Be available. Let your friend or relative know that you’re just a call, email, or text message away, any time they need you. Sometimes, just being available is the best thing you can do. It makes sure they know you care and are willing to help them on their terms.
Don’t focus on the depression. This is particularly important if they have been diagnosed with or battling depression for years. They understand that depression is a struggle they have to live with, but sometimes they just want to feel normal. Do things that help them feel “normal”—it can help to lift them out of their depression more than you realize.

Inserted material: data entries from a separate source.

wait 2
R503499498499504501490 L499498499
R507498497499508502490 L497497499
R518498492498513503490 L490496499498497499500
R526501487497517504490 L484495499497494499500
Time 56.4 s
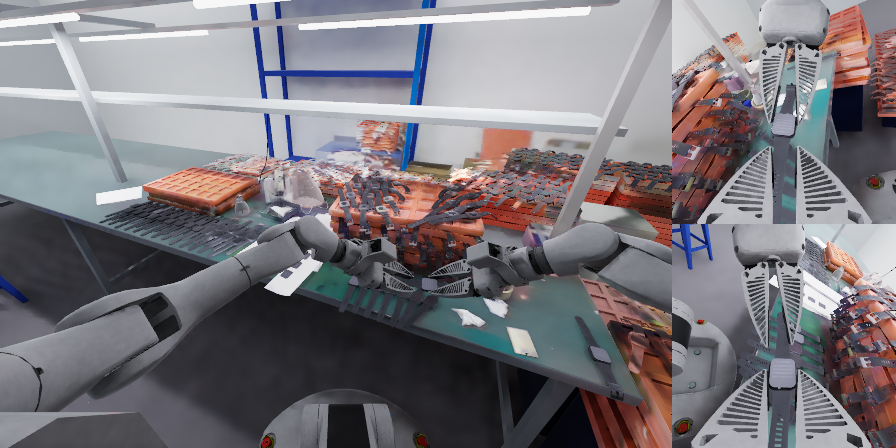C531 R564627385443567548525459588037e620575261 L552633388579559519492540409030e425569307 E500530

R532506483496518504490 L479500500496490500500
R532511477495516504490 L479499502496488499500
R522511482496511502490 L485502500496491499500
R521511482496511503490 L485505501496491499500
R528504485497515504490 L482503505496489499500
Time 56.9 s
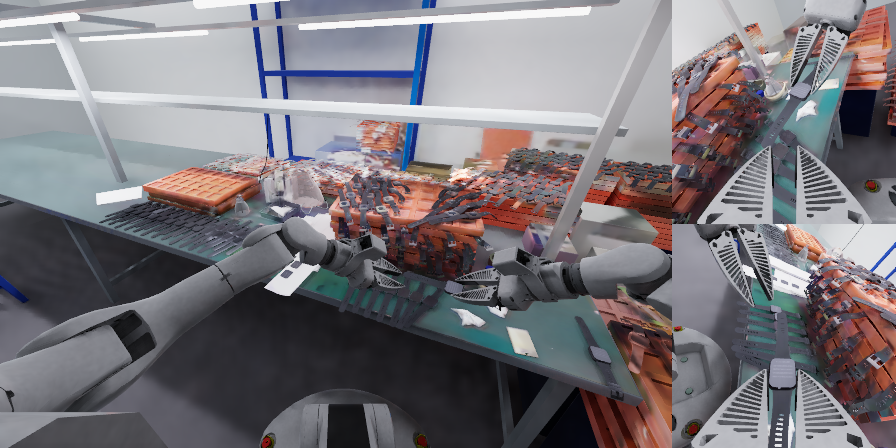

Take their feelings seriously. NEVER say, “Just cheer up” or “Forget about it”, as this implies that depression is something they have greater control over. This emotional problem is often out of their control—their brain chemistry is imbalanced, leading to depressive feelings—so failing to take their feelings seriously can only make the challenge harder for them.
Help them find support. Encourage them (GENTLY) to seek professional help, and help them find the resources, counseling, or therapy that suits them best—but only if they want your assistance. This is an important step in the process of managing depression, and it’s one that they may not be able to take on their own. A helping hand can make a huge difference, as long as it comes from a friend or loved one.
Depression is a daily struggle, but having someone to struggle alongside can make the challenge much more bearable. Be that good friend or family member who is available, welcoming, and supportive, and you can change someone’s life for the better!